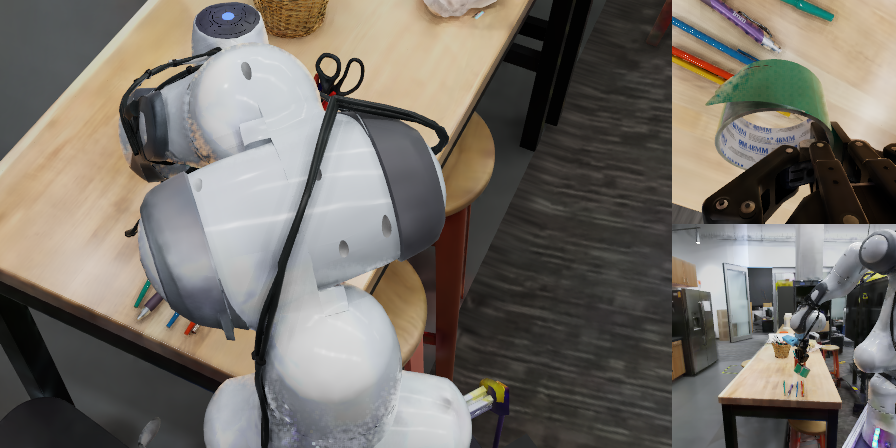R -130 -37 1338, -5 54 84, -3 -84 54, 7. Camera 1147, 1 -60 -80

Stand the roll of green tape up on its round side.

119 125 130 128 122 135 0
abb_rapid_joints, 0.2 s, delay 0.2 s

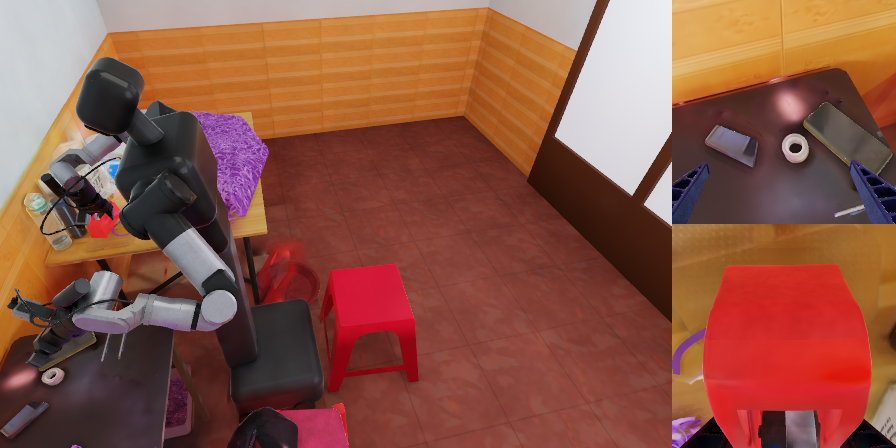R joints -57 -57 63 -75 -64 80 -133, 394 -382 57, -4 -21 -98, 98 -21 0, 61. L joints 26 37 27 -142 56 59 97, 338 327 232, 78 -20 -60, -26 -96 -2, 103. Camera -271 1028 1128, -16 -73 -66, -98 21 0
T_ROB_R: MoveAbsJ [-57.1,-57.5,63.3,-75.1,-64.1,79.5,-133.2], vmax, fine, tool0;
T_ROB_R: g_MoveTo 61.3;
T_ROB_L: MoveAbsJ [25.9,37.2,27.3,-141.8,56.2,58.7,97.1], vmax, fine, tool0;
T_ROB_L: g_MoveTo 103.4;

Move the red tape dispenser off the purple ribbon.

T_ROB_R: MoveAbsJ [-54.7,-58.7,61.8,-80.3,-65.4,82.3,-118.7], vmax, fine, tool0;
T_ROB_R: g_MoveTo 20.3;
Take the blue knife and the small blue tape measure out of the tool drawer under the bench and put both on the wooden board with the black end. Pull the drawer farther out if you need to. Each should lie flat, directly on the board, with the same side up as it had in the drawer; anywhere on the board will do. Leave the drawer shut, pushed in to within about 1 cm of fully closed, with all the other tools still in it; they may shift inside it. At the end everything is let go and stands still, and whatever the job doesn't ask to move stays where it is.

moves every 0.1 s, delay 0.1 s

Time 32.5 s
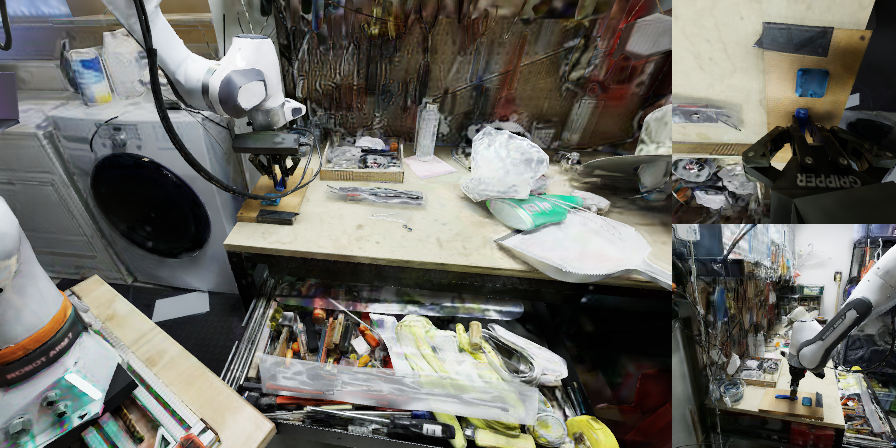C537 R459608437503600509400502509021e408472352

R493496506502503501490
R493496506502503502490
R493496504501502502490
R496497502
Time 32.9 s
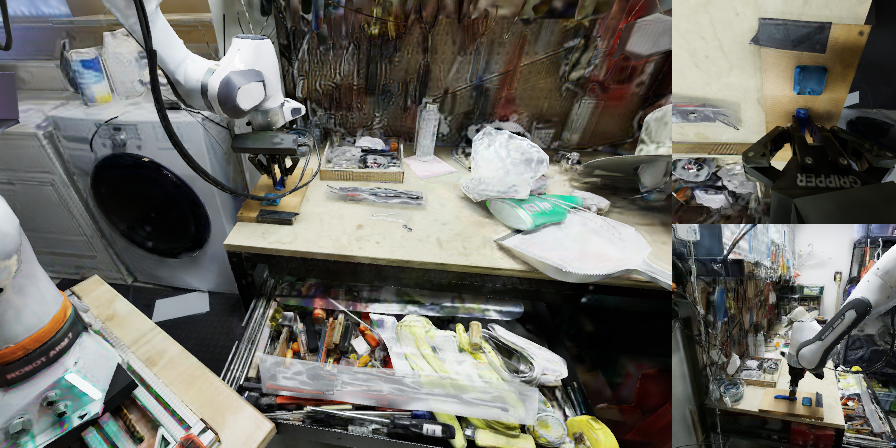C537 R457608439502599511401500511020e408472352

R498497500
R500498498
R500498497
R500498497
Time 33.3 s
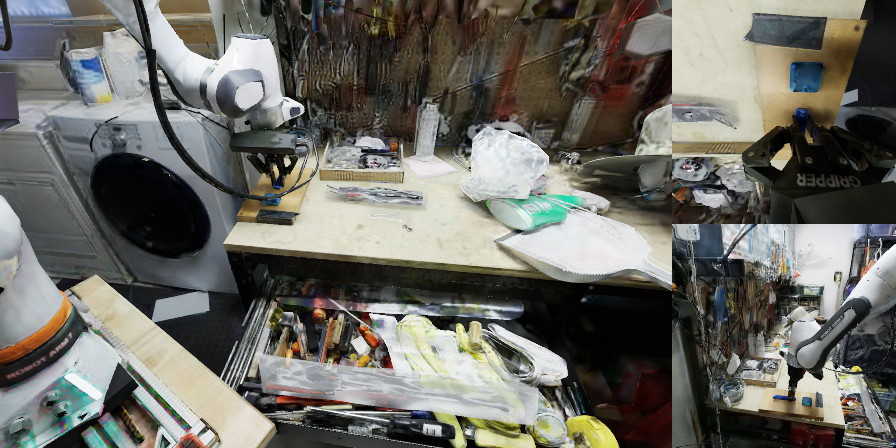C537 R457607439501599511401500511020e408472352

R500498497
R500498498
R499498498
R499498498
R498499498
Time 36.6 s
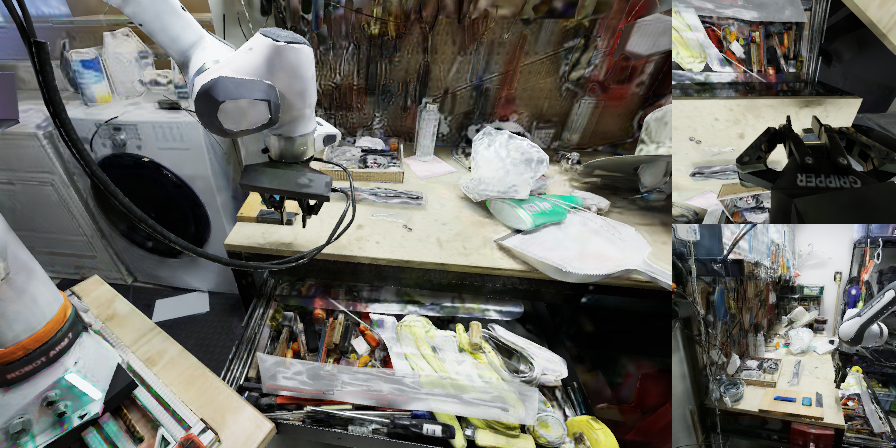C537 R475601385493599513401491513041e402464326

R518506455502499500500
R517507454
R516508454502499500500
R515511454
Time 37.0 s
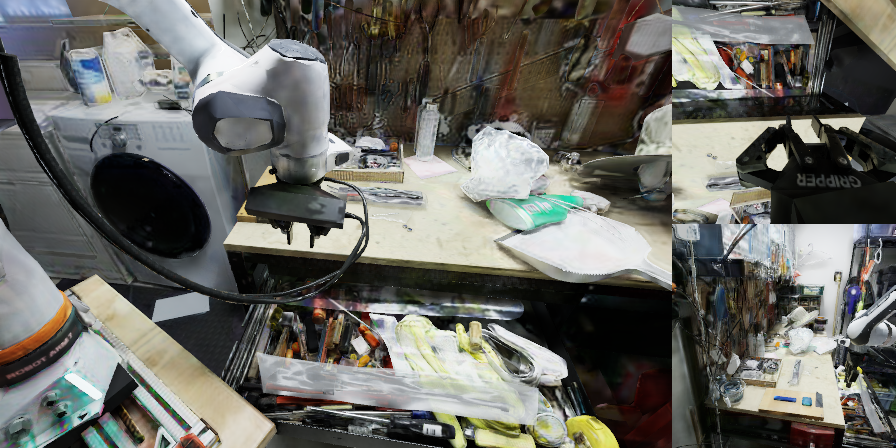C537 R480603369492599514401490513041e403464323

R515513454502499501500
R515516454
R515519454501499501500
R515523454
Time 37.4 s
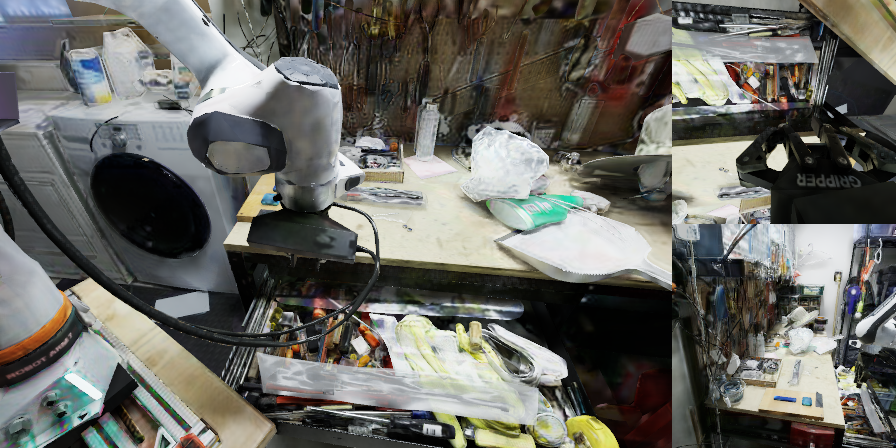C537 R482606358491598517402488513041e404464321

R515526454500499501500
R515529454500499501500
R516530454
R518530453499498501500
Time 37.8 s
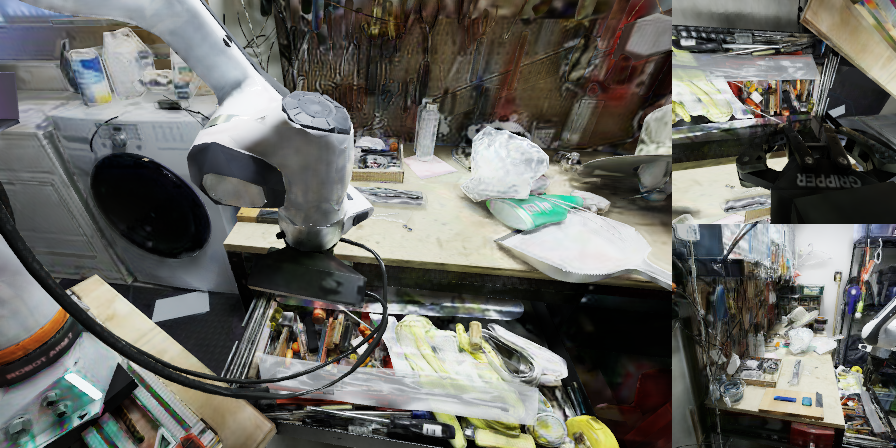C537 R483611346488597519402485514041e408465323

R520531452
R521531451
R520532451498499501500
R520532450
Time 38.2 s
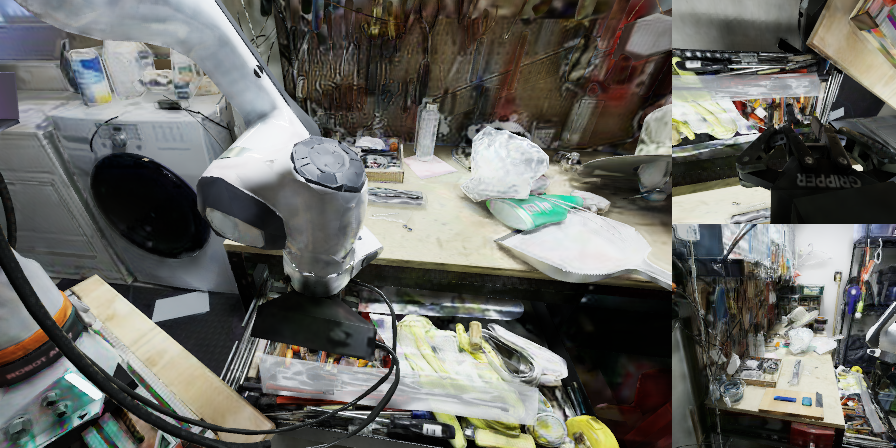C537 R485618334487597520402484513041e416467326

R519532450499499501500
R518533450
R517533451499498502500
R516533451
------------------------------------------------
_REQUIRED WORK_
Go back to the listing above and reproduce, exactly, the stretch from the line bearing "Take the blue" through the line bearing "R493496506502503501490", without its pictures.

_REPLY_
Take the blue knife and the small blue tape measure out of the tool drawer under the bench and put both on the wooden board with the black end. Pull the drawer farther out if you need to. Each should lie flat, directly on the board, with the same side up as it had in the drawer; anywhere on the board will do. Leave the drawer shut, pushed in to within about 1 cm of fully closed, with all the other tools still in it; they may shift inside it. At the end everything is let go and stands still, and whatever the job doesn't ask to move stays where it is.

moves every 0.1 s, delay 0.1 s

Time 32.5 s
C537 R459608437503600509400502509021e408472352

R493496506502503501490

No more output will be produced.